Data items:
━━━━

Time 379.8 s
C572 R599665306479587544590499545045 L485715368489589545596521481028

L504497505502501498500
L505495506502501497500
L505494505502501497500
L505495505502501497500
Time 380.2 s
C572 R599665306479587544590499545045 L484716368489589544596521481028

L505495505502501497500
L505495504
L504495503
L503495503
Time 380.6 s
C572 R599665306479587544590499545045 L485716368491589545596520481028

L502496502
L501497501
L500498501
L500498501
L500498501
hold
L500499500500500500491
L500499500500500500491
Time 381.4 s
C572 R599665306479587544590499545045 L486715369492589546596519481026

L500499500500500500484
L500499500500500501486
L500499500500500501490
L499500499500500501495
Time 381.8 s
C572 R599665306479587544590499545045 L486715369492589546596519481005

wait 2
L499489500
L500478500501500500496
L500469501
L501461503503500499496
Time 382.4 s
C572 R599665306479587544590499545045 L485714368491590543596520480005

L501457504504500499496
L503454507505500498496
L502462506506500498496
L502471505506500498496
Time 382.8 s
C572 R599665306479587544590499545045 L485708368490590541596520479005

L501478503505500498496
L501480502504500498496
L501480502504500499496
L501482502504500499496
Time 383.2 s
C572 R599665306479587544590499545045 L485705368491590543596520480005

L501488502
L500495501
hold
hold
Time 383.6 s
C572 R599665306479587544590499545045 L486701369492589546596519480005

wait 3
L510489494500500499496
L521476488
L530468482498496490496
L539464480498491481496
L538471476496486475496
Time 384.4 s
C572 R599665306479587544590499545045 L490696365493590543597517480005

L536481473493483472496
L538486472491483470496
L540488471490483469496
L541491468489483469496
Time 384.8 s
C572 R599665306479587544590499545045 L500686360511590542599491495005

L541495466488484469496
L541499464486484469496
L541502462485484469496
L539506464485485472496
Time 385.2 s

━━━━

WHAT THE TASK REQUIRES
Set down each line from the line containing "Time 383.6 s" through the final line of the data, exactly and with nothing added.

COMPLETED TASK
Time 383.6 s
C572 R599665306479587544590499545045 L486701369492589546596519480005

wait 3
L510489494500500499496
L521476488
L530468482498496490496
L539464480498491481496
L538471476496486475496
Time 384.4 s
C572 R599665306479587544590499545045 L490696365493590543597517480005

L536481473493483472496
L538486472491483470496
L540488471490483469496
L541491468489483469496
Time 384.8 s
C572 R599665306479587544590499545045 L500686360511590542599491495005

L541495466488484469496
L541499464486484469496
L541502462485484469496
L539506464485485472496
Time 385.2 s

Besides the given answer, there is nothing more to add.